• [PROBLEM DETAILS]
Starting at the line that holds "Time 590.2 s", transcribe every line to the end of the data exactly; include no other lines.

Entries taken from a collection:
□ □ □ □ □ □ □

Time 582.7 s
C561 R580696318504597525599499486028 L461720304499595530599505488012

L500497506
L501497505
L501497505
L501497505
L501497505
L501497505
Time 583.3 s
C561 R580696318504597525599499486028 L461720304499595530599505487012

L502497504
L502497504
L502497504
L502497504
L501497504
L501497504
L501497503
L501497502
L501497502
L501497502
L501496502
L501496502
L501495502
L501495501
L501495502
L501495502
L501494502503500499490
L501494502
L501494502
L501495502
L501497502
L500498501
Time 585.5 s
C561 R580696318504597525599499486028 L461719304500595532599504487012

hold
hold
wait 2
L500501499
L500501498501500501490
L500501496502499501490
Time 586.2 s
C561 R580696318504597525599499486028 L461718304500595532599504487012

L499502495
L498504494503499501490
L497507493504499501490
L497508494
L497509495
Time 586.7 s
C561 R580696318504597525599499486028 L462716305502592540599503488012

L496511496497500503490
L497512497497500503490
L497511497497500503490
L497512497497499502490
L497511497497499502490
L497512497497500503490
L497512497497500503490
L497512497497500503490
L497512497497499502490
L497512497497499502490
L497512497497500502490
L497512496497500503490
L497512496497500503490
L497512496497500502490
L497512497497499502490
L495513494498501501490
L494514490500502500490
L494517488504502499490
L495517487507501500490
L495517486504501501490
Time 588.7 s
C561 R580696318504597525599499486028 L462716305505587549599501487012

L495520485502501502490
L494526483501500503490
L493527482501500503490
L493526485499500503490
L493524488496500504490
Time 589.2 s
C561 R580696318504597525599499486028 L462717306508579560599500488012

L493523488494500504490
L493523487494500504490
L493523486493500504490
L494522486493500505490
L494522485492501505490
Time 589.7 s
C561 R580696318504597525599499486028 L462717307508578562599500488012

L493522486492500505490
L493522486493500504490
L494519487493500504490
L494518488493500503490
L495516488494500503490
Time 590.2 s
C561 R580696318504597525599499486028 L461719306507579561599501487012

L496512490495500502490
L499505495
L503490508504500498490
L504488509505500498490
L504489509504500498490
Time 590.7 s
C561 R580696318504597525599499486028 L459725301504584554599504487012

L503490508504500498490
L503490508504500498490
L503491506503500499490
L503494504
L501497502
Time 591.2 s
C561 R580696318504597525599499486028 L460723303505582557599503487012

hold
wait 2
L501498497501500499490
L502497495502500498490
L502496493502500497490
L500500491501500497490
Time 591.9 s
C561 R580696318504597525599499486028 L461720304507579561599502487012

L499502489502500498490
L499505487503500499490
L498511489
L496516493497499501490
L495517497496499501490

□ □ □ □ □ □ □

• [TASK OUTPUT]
Time 590.2 s
C561 R580696318504597525599499486028 L461719306507579561599501487012

L496512490495500502490
L499505495
L503490508504500498490
L504488509505500498490
L504489509504500498490
Time 590.7 s
C561 R580696318504597525599499486028 L459725301504584554599504487012

L503490508504500498490
L503490508504500498490
L503491506503500499490
L503494504
L501497502
Time 591.2 s
C561 R580696318504597525599499486028 L460723303505582557599503487012

hold
wait 2
L501498497501500499490
L502497495502500498490
L502496493502500497490
L500500491501500497490
Time 591.9 s
C561 R580696318504597525599499486028 L461720304507579561599502487012

L499502489502500498490
L499505487503500499490
L498511489
L496516493497499501490
L495517497496499501490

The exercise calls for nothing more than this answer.